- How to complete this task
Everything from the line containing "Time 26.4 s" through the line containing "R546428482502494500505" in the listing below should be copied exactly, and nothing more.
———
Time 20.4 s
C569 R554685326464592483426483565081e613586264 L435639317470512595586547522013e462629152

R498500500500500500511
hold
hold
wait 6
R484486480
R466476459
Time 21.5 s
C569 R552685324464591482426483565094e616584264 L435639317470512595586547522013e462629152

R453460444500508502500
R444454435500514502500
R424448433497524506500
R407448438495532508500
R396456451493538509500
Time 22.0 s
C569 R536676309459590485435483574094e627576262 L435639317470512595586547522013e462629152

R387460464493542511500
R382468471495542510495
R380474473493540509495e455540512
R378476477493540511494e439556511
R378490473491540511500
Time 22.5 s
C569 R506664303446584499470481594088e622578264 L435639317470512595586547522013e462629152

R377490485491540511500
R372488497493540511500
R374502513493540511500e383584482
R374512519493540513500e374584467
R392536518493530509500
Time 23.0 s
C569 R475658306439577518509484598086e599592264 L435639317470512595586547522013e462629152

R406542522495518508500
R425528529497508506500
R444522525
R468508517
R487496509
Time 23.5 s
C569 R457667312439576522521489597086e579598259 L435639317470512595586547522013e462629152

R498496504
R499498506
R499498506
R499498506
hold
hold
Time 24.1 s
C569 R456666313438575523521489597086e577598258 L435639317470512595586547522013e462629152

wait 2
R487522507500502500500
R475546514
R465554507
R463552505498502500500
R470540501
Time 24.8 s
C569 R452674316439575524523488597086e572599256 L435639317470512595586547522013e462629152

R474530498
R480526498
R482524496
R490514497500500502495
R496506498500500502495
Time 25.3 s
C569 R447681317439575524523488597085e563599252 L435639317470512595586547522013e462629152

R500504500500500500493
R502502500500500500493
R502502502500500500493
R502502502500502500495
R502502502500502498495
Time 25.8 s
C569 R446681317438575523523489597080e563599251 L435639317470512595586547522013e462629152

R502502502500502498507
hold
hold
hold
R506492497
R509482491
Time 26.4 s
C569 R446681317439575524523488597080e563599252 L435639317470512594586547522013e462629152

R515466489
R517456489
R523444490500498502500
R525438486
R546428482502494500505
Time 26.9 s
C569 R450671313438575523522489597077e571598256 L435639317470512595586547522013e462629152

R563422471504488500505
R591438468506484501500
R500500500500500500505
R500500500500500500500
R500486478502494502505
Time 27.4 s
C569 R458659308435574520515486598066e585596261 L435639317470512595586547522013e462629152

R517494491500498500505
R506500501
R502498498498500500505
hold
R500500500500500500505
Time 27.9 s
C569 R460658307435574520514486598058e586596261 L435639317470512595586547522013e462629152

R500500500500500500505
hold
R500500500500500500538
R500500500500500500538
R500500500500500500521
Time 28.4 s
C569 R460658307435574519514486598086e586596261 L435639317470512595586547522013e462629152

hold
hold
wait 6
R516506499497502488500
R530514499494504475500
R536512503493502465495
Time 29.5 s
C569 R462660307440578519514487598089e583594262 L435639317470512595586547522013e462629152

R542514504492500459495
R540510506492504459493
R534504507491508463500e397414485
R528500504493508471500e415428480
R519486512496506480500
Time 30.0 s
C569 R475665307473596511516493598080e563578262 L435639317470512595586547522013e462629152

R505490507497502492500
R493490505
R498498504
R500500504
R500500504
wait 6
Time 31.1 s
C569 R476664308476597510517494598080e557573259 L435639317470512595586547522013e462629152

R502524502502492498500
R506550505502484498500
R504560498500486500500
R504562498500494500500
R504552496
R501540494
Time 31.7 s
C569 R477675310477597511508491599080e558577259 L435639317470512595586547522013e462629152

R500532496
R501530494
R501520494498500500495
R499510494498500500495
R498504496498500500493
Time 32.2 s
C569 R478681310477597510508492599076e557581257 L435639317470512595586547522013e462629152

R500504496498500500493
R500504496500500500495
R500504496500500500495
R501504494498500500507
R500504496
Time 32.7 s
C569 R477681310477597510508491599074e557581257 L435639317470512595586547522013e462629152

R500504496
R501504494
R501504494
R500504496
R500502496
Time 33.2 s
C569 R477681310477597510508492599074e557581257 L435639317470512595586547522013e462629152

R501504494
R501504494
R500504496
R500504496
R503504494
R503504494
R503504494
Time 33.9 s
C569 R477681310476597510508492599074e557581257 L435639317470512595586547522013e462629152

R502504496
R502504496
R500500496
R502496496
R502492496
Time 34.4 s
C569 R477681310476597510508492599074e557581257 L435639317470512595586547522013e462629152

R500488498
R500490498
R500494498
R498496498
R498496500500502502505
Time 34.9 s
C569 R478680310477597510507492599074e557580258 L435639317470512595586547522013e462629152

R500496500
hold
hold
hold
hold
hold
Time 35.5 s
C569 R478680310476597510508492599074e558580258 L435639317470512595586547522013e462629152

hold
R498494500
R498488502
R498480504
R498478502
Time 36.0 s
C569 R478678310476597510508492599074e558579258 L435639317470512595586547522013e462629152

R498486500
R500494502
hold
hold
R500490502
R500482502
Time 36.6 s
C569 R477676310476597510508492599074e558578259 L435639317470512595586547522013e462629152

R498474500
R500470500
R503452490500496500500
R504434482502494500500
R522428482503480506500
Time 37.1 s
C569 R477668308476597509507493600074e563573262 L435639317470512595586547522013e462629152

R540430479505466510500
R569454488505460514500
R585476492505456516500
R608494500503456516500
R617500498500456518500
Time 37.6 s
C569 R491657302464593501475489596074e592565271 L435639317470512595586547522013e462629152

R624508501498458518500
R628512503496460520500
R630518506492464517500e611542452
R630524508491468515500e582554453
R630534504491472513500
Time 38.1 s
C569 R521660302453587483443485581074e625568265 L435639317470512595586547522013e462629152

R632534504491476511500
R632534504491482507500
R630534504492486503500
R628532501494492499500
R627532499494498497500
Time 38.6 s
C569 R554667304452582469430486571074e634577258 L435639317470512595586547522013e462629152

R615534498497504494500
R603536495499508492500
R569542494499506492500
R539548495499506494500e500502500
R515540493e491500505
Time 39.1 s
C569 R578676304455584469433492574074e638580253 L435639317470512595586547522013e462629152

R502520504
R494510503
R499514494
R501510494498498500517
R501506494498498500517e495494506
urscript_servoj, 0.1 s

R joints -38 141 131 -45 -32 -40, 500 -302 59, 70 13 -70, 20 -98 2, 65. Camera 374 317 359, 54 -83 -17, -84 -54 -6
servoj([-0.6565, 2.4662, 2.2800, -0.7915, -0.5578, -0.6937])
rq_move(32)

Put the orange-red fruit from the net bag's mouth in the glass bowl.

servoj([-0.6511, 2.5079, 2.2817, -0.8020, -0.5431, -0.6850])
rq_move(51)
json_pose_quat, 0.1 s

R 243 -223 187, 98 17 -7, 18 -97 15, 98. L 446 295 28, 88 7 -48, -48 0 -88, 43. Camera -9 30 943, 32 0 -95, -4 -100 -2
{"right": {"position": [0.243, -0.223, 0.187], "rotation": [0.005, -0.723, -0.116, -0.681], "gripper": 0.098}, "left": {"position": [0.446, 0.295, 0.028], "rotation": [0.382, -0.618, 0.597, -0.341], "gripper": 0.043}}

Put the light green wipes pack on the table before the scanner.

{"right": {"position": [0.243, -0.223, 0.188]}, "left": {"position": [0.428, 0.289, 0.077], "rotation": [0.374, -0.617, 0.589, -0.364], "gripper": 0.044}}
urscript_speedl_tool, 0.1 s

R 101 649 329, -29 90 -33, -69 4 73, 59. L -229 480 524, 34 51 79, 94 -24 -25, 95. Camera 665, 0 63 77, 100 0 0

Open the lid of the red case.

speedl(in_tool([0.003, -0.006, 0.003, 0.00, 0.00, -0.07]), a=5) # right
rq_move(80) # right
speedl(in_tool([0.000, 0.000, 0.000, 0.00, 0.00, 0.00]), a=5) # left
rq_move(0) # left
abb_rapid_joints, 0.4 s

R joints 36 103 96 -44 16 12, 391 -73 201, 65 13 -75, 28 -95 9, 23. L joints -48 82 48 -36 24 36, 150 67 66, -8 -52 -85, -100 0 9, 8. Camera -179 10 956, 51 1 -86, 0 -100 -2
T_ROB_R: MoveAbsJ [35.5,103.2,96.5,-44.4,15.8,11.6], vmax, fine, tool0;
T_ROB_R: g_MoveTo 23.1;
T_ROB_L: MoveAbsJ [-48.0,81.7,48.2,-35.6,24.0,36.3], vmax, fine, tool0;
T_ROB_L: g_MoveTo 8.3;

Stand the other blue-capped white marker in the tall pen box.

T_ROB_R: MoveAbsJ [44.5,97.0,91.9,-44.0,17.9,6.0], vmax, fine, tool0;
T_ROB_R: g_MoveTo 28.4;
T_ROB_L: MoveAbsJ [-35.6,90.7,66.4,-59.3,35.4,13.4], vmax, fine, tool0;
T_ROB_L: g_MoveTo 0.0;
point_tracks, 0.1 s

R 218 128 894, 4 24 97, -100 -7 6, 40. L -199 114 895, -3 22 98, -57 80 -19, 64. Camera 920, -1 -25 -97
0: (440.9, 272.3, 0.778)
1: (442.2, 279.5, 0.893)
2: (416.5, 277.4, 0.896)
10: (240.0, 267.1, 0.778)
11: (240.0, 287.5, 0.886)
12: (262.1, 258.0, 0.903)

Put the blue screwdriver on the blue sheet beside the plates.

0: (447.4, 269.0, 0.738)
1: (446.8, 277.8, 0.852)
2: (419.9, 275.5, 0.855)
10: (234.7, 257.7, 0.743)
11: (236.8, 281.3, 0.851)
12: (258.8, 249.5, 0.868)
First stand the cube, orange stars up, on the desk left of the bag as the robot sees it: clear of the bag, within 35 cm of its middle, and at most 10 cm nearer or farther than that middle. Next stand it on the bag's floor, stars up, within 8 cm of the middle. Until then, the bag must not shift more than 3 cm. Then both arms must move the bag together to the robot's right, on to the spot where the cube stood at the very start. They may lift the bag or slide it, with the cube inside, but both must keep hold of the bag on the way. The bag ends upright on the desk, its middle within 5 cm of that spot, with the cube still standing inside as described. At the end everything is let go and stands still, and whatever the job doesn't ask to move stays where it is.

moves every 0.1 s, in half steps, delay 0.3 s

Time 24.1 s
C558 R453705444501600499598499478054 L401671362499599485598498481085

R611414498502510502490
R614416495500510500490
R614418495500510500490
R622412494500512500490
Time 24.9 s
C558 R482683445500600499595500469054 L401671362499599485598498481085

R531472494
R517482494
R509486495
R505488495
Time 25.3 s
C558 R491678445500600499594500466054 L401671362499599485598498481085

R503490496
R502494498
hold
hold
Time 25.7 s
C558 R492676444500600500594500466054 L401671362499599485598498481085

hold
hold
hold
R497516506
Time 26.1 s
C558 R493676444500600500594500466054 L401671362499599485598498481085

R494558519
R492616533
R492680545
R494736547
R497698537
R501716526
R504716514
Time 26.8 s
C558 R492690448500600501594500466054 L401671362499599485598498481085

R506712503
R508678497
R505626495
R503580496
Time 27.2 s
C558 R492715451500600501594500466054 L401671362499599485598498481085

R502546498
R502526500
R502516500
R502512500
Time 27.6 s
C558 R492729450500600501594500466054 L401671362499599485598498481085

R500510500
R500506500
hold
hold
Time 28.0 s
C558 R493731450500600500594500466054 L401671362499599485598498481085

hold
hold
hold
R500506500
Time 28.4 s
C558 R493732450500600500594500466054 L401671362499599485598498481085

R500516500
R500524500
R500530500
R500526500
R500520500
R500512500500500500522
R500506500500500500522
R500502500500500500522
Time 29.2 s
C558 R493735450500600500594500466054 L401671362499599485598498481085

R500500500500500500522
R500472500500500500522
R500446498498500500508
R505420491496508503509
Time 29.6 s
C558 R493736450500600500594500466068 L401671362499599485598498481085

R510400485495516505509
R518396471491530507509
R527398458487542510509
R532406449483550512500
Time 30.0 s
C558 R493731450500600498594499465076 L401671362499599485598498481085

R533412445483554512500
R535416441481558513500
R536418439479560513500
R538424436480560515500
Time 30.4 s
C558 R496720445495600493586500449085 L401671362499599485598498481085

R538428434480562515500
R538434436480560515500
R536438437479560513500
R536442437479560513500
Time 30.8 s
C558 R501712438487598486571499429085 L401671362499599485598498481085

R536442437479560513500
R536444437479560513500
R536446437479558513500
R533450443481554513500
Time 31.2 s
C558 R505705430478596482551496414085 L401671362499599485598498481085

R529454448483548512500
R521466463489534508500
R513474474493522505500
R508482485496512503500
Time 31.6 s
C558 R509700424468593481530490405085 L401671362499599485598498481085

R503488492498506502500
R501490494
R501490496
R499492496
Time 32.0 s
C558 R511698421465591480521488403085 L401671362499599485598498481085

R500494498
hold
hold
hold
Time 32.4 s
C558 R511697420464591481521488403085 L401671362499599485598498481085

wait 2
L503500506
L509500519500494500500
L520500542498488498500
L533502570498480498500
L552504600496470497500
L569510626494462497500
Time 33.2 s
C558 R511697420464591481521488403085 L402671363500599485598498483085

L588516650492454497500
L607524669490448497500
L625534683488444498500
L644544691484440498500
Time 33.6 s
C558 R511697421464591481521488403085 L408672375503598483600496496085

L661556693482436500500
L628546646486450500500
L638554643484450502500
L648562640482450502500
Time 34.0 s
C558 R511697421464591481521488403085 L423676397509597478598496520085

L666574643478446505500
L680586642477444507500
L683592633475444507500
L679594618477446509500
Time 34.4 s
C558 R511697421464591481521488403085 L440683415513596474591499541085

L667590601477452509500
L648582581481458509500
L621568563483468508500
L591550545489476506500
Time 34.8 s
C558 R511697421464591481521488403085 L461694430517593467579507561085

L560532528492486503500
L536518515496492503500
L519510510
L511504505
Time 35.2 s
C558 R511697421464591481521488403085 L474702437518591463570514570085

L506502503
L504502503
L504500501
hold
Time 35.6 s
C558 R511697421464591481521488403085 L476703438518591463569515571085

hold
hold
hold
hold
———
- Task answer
Time 26.4 s
C569 R446681317439575524523488597080e563599252 L435639317470512594586547522013e462629152

R515466489
R517456489
R523444490500498502500
R525438486
R546428482502494500505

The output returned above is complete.